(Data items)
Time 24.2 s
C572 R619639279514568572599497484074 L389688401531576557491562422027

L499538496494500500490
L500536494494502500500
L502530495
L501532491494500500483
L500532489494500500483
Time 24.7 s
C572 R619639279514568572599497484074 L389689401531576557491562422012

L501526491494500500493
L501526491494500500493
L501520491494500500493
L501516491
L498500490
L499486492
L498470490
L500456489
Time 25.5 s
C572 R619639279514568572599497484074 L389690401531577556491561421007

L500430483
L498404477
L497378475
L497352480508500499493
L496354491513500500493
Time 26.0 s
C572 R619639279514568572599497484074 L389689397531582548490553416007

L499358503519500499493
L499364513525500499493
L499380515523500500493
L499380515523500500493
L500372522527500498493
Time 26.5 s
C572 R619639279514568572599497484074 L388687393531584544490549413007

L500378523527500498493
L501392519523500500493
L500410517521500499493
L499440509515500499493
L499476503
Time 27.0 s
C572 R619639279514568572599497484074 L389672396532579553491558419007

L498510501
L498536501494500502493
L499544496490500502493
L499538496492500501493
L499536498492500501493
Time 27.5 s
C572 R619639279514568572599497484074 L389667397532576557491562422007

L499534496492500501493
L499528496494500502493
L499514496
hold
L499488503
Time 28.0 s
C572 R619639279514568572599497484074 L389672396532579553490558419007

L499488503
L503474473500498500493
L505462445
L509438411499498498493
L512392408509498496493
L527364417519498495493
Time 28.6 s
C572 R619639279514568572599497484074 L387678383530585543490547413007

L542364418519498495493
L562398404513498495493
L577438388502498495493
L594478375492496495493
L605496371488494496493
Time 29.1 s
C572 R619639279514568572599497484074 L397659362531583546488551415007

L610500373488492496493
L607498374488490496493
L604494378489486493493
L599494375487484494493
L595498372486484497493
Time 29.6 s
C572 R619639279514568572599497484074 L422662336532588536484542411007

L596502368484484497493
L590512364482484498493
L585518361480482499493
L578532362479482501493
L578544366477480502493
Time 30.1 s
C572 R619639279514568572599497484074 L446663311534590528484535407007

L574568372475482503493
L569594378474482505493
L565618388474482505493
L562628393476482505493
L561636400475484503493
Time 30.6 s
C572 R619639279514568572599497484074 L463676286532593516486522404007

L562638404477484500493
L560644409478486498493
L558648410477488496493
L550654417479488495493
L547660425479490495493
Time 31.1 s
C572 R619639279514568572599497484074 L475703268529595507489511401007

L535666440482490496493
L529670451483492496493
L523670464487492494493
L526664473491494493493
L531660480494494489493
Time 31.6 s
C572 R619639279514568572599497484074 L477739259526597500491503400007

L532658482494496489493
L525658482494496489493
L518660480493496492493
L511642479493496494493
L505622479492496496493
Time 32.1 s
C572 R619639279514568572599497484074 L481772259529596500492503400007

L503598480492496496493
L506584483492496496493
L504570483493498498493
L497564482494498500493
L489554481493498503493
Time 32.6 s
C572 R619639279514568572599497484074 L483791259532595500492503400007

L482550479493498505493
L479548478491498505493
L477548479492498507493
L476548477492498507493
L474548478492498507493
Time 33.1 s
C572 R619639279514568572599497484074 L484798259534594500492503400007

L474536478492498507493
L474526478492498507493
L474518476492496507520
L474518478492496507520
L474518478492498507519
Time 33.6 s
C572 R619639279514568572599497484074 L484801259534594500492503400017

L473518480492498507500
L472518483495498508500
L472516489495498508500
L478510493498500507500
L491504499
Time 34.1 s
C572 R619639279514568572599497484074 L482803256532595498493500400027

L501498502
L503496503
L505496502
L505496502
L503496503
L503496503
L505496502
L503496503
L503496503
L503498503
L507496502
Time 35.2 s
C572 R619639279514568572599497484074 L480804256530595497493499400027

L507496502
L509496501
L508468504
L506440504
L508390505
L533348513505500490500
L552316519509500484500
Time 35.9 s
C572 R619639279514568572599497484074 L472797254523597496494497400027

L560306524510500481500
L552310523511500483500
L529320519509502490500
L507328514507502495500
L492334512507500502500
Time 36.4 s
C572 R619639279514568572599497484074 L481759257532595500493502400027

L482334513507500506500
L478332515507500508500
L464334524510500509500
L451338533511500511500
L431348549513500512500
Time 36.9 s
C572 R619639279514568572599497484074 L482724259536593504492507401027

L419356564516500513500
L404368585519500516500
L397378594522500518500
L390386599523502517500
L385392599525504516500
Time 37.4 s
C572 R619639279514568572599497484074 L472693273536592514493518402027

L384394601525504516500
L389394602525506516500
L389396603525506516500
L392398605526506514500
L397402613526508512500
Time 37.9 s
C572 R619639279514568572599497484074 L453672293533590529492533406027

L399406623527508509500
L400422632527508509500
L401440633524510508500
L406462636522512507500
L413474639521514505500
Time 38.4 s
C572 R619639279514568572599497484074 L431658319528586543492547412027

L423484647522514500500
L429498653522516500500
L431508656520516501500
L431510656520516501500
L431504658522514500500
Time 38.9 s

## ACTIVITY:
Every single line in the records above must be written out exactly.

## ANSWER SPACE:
Time 24.2 s
C572 R619639279514568572599497484074 L389688401531576557491562422027

L499538496494500500490
L500536494494502500500
L502530495
L501532491494500500483
L500532489494500500483
Time 24.7 s
C572 R619639279514568572599497484074 L389689401531576557491562422012

L501526491494500500493
L501526491494500500493
L501520491494500500493
L501516491
L498500490
L499486492
L498470490
L500456489
Time 25.5 s
C572 R619639279514568572599497484074 L389690401531577556491561421007

L500430483
L498404477
L497378475
L497352480508500499493
L496354491513500500493
Time 26.0 s
C572 R619639279514568572599497484074 L389689397531582548490553416007

L499358503519500499493
L499364513525500499493
L499380515523500500493
L499380515523500500493
L500372522527500498493
Time 26.5 s
C572 R619639279514568572599497484074 L388687393531584544490549413007

L500378523527500498493
L501392519523500500493
L500410517521500499493
L499440509515500499493
L499476503
Time 27.0 s
C572 R619639279514568572599497484074 L389672396532579553491558419007

L498510501
L498536501494500502493
L499544496490500502493
L499538496492500501493
L499536498492500501493
Time 27.5 s
C572 R619639279514568572599497484074 L389667397532576557491562422007

L499534496492500501493
L499528496494500502493
L499514496
hold
L499488503
Time 28.0 s
C572 R619639279514568572599497484074 L389672396532579553490558419007

L499488503
L503474473500498500493
L505462445
L509438411499498498493
L512392408509498496493
L527364417519498495493
Time 28.6 s
C572 R619639279514568572599497484074 L387678383530585543490547413007

L542364418519498495493
L562398404513498495493
L577438388502498495493
L594478375492496495493
L605496371488494496493
Time 29.1 s
C572 R619639279514568572599497484074 L397659362531583546488551415007

L610500373488492496493
L607498374488490496493
L604494378489486493493
L599494375487484494493
L595498372486484497493
Time 29.6 s
C572 R619639279514568572599497484074 L422662336532588536484542411007

L596502368484484497493
L590512364482484498493
L585518361480482499493
L578532362479482501493
L578544366477480502493
Time 30.1 s
C572 R619639279514568572599497484074 L446663311534590528484535407007

L574568372475482503493
L569594378474482505493
L565618388474482505493
L562628393476482505493
L561636400475484503493
Time 30.6 s
C572 R619639279514568572599497484074 L463676286532593516486522404007

L562638404477484500493
L560644409478486498493
L558648410477488496493
L550654417479488495493
L547660425479490495493
Time 31.1 s
C572 R619639279514568572599497484074 L475703268529595507489511401007

L535666440482490496493
L529670451483492496493
L523670464487492494493
L526664473491494493493
L531660480494494489493
Time 31.6 s
C572 R619639279514568572599497484074 L477739259526597500491503400007

L532658482494496489493
L525658482494496489493
L518660480493496492493
L511642479493496494493
L505622479492496496493
Time 32.1 s
C572 R619639279514568572599497484074 L481772259529596500492503400007

L503598480492496496493
L506584483492496496493
L504570483493498498493
L497564482494498500493
L489554481493498503493
Time 32.6 s
C572 R619639279514568572599497484074 L483791259532595500492503400007

L482550479493498505493
L479548478491498505493
L477548479492498507493
L476548477492498507493
L474548478492498507493
Time 33.1 s
C572 R619639279514568572599497484074 L484798259534594500492503400007

L474536478492498507493
L474526478492498507493
L474518476492496507520
L474518478492496507520
L474518478492498507519
Time 33.6 s
C572 R619639279514568572599497484074 L484801259534594500492503400017

L473518480492498507500
L472518483495498508500
L472516489495498508500
L478510493498500507500
L491504499
Time 34.1 s
C572 R619639279514568572599497484074 L482803256532595498493500400027

L501498502
L503496503
L505496502
L505496502
L503496503
L503496503
L505496502
L503496503
L503496503
L503498503
L507496502
Time 35.2 s
C572 R619639279514568572599497484074 L480804256530595497493499400027

L507496502
L509496501
L508468504
L506440504
L508390505
L533348513505500490500
L552316519509500484500
Time 35.9 s
C572 R619639279514568572599497484074 L472797254523597496494497400027

L560306524510500481500
L552310523511500483500
L529320519509502490500
L507328514507502495500
L492334512507500502500
Time 36.4 s
C572 R619639279514568572599497484074 L481759257532595500493502400027

L482334513507500506500
L478332515507500508500
L464334524510500509500
L451338533511500511500
L431348549513500512500
Time 36.9 s
C572 R619639279514568572599497484074 L482724259536593504492507401027

L419356564516500513500
L404368585519500516500
L397378594522500518500
L390386599523502517500
L385392599525504516500
Time 37.4 s
C572 R619639279514568572599497484074 L472693273536592514493518402027

L384394601525504516500
L389394602525506516500
L389396603525506516500
L392398605526506514500
L397402613526508512500
Time 37.9 s
C572 R619639279514568572599497484074 L453672293533590529492533406027

L399406623527508509500
L400422632527508509500
L401440633524510508500
L406462636522512507500
L413474639521514505500
Time 38.4 s
C572 R619639279514568572599497484074 L431658319528586543492547412027

L423484647522514500500
L429498653522516500500
L431508656520516501500
L431510656520516501500
L431504658522514500500
Time 38.9 s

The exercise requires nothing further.